= Ruarc mac Brain =

Ruarc mac Brain (died 862) was the fourth of ten Kings of Leinster to be inaugurated and based on Lyons Hill, Ardclough, County Kildare, a member of the Uí Dúnchada, one of three septs of the Uí Dúnlainge dynasty which rotated the kingship of Leinster between 750 and 1050, significant in County Kildare History.

One of two sons of Bran mac Fáeláin to be counted as king, the succession of kings in Leinster is difficult to follow in his time. The king lists have Ruarc succeed his father, and be followed by Lorcán mac Cellaig, and then Túathal mac Máele-Brigte and lastly Muirecán mac Diarmata, who died the year after Ruarc.

In 843 the Annals of Ulster record that Artacán mac Domnaill was "deceitfully killed" by Ruarc mac Brain, but no further identification or titles are given.

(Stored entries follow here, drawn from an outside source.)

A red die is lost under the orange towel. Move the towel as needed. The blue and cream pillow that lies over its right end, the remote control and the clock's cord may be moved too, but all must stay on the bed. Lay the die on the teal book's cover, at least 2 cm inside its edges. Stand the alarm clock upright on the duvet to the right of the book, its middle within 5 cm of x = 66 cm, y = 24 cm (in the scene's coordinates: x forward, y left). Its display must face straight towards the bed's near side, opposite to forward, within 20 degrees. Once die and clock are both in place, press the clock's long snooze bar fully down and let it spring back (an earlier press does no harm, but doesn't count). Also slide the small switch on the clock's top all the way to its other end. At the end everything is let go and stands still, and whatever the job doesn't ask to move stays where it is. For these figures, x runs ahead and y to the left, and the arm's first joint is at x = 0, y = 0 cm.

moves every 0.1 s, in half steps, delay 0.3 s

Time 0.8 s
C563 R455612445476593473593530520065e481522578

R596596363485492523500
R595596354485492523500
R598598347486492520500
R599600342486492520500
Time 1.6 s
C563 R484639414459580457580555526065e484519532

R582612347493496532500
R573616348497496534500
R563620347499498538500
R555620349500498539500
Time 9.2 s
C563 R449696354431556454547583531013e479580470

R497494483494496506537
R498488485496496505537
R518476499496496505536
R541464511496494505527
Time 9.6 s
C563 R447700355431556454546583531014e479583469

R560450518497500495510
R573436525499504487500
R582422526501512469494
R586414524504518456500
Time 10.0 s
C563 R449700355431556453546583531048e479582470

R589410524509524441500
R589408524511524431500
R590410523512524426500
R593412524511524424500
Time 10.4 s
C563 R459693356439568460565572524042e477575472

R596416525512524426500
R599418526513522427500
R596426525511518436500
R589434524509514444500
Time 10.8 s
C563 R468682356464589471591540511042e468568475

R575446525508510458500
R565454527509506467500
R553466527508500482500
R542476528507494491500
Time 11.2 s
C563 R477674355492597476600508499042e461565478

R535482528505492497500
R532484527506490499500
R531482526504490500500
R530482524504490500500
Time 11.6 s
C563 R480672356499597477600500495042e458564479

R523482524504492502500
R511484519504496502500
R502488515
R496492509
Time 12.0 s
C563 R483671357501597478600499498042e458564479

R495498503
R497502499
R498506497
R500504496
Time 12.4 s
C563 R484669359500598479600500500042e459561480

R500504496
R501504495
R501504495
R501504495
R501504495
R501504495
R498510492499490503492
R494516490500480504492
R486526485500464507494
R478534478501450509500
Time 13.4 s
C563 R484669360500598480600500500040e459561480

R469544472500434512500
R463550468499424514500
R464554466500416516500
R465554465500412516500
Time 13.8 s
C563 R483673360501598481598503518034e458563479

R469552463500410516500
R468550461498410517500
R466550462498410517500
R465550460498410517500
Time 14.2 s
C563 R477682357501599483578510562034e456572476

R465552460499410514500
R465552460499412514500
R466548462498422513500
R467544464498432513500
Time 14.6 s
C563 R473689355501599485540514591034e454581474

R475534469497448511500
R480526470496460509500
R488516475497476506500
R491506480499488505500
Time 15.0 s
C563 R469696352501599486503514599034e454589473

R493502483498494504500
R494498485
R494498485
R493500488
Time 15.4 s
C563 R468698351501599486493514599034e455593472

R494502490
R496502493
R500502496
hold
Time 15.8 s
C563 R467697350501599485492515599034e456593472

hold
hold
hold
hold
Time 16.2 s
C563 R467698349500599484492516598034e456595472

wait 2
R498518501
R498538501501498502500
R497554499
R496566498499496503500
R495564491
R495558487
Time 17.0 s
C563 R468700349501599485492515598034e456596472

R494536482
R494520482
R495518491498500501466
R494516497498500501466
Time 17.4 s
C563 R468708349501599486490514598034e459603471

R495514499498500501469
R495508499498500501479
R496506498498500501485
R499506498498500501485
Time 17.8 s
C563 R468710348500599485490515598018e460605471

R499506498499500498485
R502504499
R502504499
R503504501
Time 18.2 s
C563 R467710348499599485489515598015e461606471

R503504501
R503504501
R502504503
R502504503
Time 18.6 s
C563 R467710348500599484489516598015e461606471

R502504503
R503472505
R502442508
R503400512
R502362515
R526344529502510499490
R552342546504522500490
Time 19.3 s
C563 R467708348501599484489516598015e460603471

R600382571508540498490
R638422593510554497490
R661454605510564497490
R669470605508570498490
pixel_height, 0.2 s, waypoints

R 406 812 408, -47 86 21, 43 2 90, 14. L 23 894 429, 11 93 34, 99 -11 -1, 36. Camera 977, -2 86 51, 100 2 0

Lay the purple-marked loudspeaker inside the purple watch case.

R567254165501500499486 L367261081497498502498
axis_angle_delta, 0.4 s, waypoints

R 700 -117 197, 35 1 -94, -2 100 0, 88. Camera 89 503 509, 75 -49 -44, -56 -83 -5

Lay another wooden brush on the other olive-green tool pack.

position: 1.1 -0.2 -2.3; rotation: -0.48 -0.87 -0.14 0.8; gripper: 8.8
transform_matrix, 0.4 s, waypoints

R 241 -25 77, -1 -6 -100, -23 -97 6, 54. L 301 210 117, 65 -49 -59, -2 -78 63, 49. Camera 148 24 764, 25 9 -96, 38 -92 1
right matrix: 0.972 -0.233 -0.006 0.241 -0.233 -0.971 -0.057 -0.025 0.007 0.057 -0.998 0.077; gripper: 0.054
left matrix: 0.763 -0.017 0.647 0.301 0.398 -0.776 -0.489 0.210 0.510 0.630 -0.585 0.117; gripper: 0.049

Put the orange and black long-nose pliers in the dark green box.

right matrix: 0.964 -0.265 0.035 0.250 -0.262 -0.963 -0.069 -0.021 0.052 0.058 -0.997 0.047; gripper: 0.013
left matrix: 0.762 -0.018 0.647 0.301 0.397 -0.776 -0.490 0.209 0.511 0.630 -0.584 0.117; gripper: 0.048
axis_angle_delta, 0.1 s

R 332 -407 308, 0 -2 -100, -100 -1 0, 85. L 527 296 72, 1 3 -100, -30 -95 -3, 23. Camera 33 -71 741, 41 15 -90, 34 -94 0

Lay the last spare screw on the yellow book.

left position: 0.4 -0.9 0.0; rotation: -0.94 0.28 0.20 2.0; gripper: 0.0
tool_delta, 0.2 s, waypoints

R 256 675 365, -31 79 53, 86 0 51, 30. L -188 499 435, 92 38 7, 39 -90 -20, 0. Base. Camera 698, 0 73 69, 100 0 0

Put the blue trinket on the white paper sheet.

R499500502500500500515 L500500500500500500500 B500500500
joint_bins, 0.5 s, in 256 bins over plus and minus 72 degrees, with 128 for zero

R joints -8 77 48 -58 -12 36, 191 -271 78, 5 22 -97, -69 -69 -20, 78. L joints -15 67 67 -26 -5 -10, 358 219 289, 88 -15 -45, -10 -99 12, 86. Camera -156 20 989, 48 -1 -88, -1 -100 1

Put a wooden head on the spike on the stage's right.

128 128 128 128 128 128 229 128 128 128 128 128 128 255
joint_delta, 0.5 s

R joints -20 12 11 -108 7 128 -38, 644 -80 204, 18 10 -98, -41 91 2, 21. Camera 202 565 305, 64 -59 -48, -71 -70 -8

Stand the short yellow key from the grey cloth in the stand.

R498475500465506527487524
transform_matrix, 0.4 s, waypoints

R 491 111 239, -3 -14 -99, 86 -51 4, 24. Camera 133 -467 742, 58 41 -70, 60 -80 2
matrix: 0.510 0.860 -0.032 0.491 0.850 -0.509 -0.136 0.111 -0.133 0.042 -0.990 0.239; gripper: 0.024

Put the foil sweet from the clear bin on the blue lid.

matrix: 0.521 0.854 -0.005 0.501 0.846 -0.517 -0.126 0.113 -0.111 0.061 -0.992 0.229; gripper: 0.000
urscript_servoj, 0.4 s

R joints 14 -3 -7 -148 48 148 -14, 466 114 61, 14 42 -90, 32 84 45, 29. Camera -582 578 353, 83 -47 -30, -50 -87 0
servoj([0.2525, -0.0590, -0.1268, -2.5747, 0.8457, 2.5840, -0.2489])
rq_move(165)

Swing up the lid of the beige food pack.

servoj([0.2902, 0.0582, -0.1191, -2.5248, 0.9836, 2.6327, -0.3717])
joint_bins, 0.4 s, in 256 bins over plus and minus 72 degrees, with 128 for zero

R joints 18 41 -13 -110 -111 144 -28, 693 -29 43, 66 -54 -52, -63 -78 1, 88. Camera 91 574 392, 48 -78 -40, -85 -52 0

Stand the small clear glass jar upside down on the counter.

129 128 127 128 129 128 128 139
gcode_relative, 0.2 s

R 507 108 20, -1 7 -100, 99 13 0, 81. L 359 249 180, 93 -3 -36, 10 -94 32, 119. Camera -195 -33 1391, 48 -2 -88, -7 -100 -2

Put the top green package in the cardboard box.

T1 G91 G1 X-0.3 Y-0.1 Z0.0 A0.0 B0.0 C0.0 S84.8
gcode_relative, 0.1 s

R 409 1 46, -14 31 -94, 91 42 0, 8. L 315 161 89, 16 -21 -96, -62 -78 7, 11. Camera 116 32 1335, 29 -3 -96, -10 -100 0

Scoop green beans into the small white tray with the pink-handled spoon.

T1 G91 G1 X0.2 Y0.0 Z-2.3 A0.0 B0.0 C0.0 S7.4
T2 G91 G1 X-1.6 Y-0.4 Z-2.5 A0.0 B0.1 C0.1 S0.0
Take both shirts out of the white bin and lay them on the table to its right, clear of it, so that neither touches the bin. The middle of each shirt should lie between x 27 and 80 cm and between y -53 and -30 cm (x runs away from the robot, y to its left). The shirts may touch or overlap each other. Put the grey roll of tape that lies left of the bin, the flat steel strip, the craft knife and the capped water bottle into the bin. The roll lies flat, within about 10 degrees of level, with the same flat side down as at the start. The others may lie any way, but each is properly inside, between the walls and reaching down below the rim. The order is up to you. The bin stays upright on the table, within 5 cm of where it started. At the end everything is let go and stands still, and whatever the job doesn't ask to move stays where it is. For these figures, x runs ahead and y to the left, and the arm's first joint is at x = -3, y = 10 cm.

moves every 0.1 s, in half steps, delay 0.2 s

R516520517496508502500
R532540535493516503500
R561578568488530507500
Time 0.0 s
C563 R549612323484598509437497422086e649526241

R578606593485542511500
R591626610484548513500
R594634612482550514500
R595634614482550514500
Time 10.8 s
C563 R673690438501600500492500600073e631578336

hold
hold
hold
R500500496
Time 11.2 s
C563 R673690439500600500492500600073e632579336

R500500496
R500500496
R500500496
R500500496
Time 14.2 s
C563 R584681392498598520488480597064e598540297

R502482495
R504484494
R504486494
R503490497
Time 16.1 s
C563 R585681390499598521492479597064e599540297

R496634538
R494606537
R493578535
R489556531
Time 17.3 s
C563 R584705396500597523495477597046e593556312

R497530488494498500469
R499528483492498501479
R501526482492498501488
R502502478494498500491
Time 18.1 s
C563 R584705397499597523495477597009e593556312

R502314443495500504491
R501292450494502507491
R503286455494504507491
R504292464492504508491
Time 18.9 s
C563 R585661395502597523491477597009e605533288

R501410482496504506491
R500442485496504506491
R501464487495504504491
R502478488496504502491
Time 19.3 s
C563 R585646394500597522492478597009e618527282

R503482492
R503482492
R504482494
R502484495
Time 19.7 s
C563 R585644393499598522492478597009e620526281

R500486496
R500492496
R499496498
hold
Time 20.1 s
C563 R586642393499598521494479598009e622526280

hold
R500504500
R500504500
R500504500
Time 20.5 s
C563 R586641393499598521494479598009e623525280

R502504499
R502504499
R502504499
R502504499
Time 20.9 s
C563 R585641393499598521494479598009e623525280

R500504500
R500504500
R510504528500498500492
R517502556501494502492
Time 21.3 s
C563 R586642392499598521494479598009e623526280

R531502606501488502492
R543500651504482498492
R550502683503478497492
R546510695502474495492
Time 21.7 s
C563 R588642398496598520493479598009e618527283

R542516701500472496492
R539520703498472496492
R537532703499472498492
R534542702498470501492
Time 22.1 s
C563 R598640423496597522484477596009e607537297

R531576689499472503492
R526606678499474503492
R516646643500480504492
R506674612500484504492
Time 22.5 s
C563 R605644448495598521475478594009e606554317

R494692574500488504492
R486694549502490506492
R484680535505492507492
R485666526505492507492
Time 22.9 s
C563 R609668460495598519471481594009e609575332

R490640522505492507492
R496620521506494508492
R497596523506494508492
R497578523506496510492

Likewise in 846, when he fought alongside Máel Sechnaill mac Máele Ruanaid and was defeated by Tigernach mac Fócartai no titles are given. His obituary in the Annals of Ulster in 862 calls him only "king of Uí Dúnlainge". The Annals of the Four Masters add that he was killed by the Uí Néill, the leadership of which passed in theory from Máel Sechnaill to Áed Findliath that same year at Máel Sechnaill's death, and perhaps in practice rather earlier.

Other entries in the Irish annals conflict with the regular succession shown in the king lists. In 848, when reporting one of the several defeats of Vikings that year, at Sciath Nechtain, near modern Castledermot, County Kildare, the Annals of Ulster say that the Leinstermen were led by Lorcán. In 854 Tuathal is called "king of Uí Dúnlainge" in the notice of his death and Muirecán is "king of Naas" in 863. Byrne suggests that the root of this apparent confusion lay in the fact that the Uí Dúnlainge kings exercised little real authority due to the aggressions of their western neighbour Cerball mac Dúnlainge, King of Osraige. Cerball, while unable to install himself as king of Leinster, was able to prevent any rival king exercising real power there.